ImageNet Classification with Deep Convolutional Neural Networks “Krizhevsky et. al.‘s 2012 paper”
Introduction:
To recognize objects in realistic settings, it is necessary to use much larger training sets. In this study, ImageNet was used, which has 15 million labeled images in over 22,000 categories.
But due to the complexity of the recognition task, a large data set is not enough, using a Convolutional neural network (CNNs) is convenient because their learning capacity can be adapted, they can also make strong and correct assumptions about the nature of images and, they have fewer connections and parameters and so they are easier to train compared to other feedforward neural networks.
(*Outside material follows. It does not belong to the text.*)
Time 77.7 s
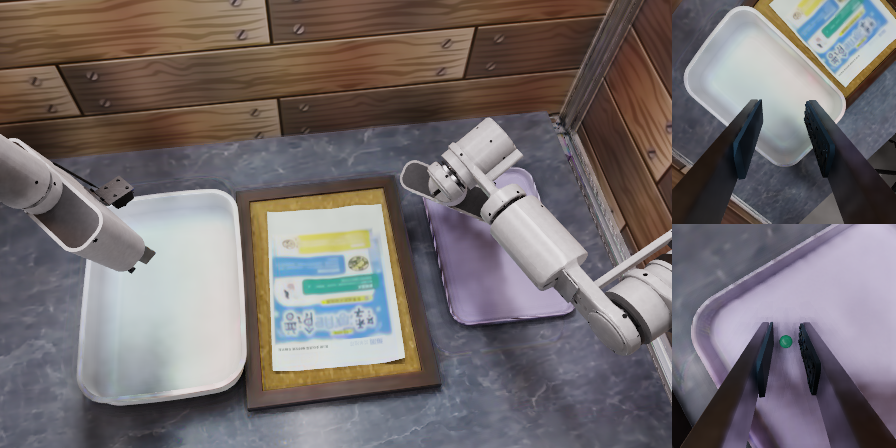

The model presented was trained on the subsets of ImageNet (said subset was used in the ILSVRC-2010 and ILSVRC-2012 competitions) and achieved to the moment when the paper was published, the best results reported on these datasets.
Procedures :
Pre-processing of the images:
AlexNet system requires a constant input dimensionality of 256 x 256, so they simply re-scaled their input images.
Architecture:
the network has 60 million parameters and 650 000 neurons. It consists of 5 convolutional layers, some of which are followed by max-pooling layers and 3 fully connected layers with a final 1000-way softmax activation function.
Reducing over-fitting:
Alex used data augmentation which I guess the oldest trick in the industry for this purpose ,maybe? well it’s efficient.
Also they used Dropout in the first two fully-connected layers which they found is very useful saying that AlexNet “exhibits substantial over-fitting”.
Results:
Krizhevski’s Net achieved top-1 and top-5 test error rates of 37.5% and 17.0% , comparing it to the best published results in that time, 45.7% and 25.7% respectively, that’s quite an improvement.
Conclusions:
- Deep CNNs can achieve good results on a big dataset using just supervised learning.
- It was seen that network’s performance degrades if a single convolutional layer was removed.
Personal notes:
Whenever I read an article about deep convolution network, 80% of the time, it mentioned the AlexNet in it, so, pretty much, the improvement it presents are considered to be groundbreaking achievement and merits the State-of-the-art title for that.